Germany finds 1,500 masterpieces looted by Nazis

BERLIN - Agence France-Presse

Nearly 1,500 priceless paintings found in an apartment, German police said.

Nearly 1,500 priceless paintings including works by Picasso and Matisse that were stolen by the Nazis have been discovered in a flat in Munich, a news report said on Nov. 4.
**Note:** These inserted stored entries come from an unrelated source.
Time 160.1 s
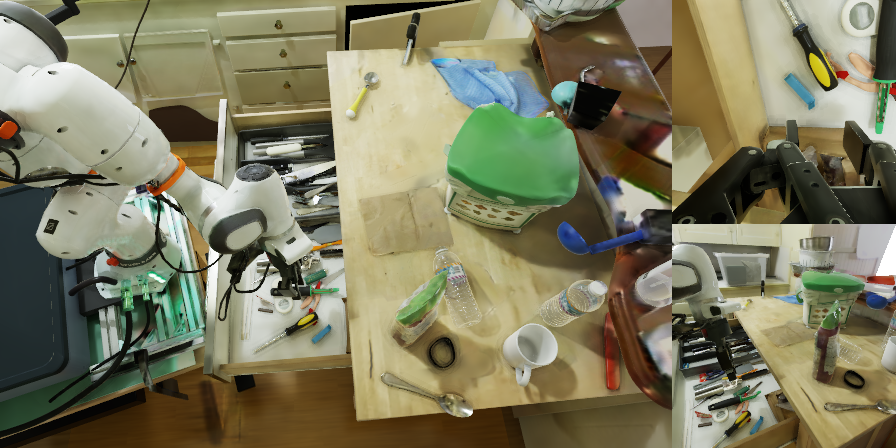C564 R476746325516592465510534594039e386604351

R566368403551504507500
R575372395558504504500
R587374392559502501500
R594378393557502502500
The German weekly Focus said police came upon the paintings during a 2011 search in an apartment belonging to the octogenarian son of art collector Hildebrand Gurlitt, who had bought them during the 1930s and 1940s.
 
The search was carried out because the son, Cornelius Gurlitt, was under suspicion for tax evasion, Focus said.
 
The report said the works were thought to be worth around one billion euros ($1.3 billion dollars) on today’s market.
 
The artworks lay hidden amid old jam jars and junk in darkened rooms in Gurlitt’s apartment in the southern city for more than half a century, the paper said.
 
Gurlitt, a recluse without a job, had sold a few over the course of the years, living off the proceeds, the paper reported.
 
His father, despite having a Jewish grandmother, had become indispensable to officials in the Third Reich because of his art expertise and his vast network of contacts. Hitler’s propaganda minister Joseph Goebbels put Gurlitt in charge of exporting the art, which the Nazi party considered “
"degenerate”.
 
The collection included many of the great masters of the 20th century, among them the German painters Emil Nolde, Franz Marc, Max Beckmann and Max Liebermann. Among the paintings discovered was one by Henri Matisse that had belonged to the Jewish collector Paul Rosenberg. Rosenberg, who fled Paris leaving his collection behind, was the grandfather of Anne Sinclair, the former wife of the disgraced French politician Dominique Strauss-Kahn.
 
The prosecutor in the southern city of Augsburg, who is reportedly handling the affair, declined to comment on the story, according to German press agency DPA. The paintings are stored safely in a customs warehouse outside Munich.